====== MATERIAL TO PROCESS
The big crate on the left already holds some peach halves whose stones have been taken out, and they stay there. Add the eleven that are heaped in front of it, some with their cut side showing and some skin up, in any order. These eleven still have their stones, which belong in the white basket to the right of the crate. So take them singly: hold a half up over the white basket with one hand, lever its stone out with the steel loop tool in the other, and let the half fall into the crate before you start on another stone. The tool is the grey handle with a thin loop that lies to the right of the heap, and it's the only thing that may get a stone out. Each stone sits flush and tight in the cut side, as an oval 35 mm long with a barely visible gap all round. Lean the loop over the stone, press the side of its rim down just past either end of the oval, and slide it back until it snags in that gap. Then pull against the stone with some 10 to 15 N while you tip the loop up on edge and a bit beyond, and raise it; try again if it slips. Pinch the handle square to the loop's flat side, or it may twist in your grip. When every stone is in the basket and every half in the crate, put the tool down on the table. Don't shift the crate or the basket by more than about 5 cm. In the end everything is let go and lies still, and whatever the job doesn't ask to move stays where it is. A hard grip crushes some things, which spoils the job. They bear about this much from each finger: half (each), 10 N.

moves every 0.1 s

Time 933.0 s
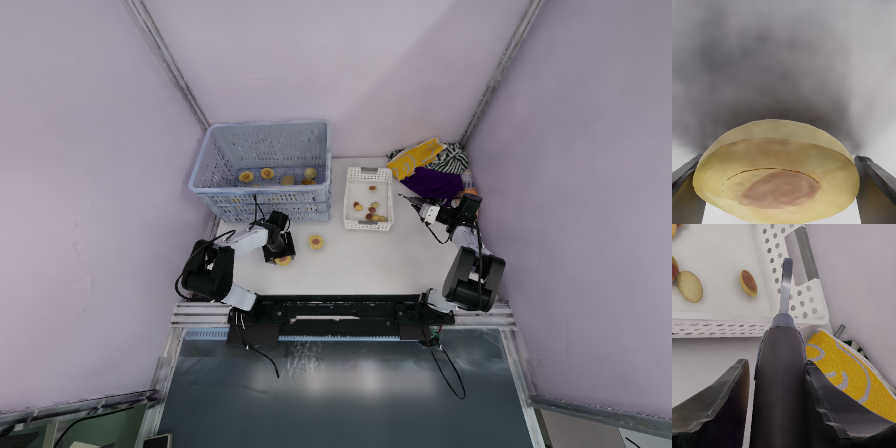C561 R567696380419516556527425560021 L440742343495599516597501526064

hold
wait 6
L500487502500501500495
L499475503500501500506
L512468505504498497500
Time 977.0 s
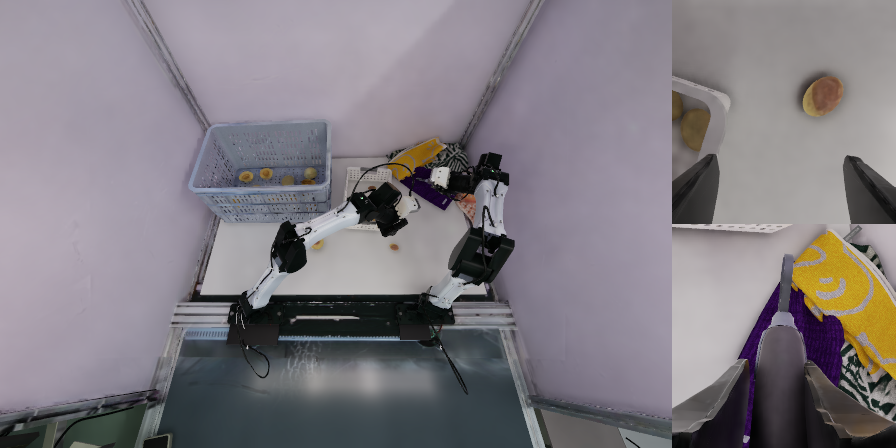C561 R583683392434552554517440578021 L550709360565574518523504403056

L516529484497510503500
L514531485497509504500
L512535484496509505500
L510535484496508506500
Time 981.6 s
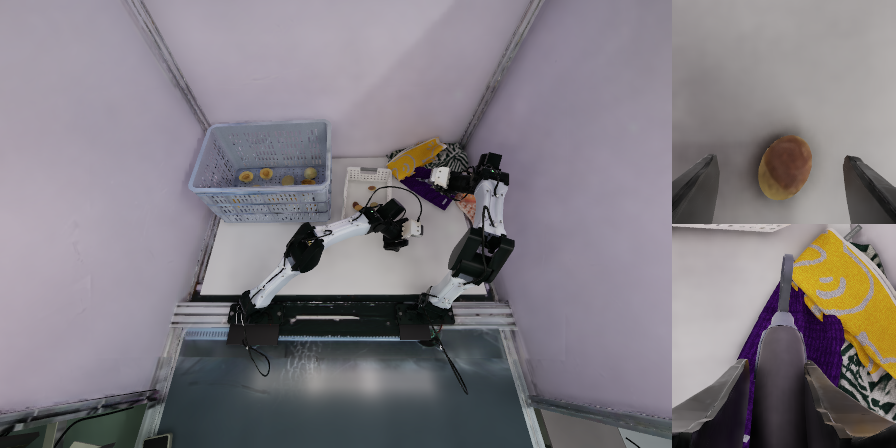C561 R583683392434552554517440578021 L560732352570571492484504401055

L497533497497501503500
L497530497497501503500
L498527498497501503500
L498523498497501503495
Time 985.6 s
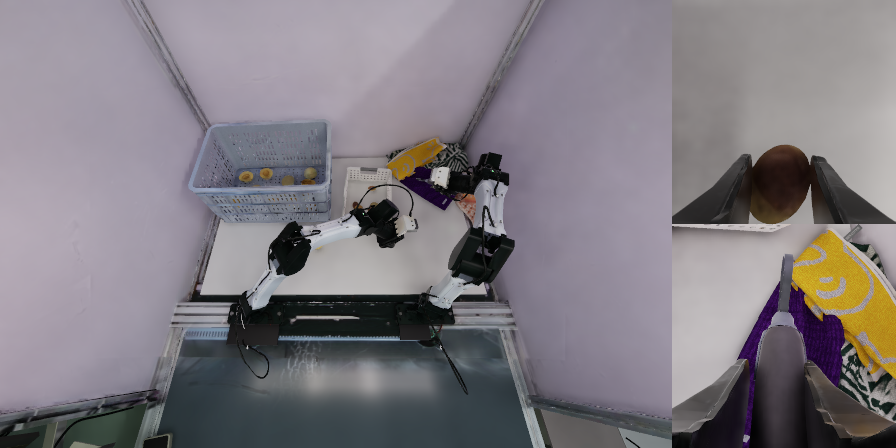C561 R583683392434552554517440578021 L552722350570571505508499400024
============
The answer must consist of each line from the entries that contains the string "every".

The big crate on the left already holds some peach halves whose stones have been taken out, and they stay there. Add the eleven that are heaped in front of it, some with their cut side showing and some skin up, in any order. These eleven still have their stones, which belong in the white basket to the right of the crate. So take them singly: hold a half up over the white basket with one hand, lever its stone out with the steel loop tool in the other, and let the half fall into the crate before you start on another stone. The tool is the grey handle with a thin loop that lies to the right of the heap, and it's the only thing that may get a stone out. Each stone sits flush and tight in the cut side, as an oval 35 mm long with a barely visible gap all round. Lean the loop over the stone, press the side of its rim down just past either end of the oval, and slide it back until it snags in that gap. Then pull against the stone with some 10 to 15 N while you tip the loop up on edge and a bit beyond, and raise it; try again if it slips. Pinch the handle square to the loop's flat side, or it may twist in your grip. When every stone is in the basket and every half in the crate, put the tool down on the table. Don't shift the crate or the basket by more than about 5 cm. In the end everything is let go and lies still, and whatever the job doesn't ask to move stays where it is. A hard grip crushes some things, which spoils the job. They bear about this much from each finger: half (each), 10 N.
moves every 0.1 s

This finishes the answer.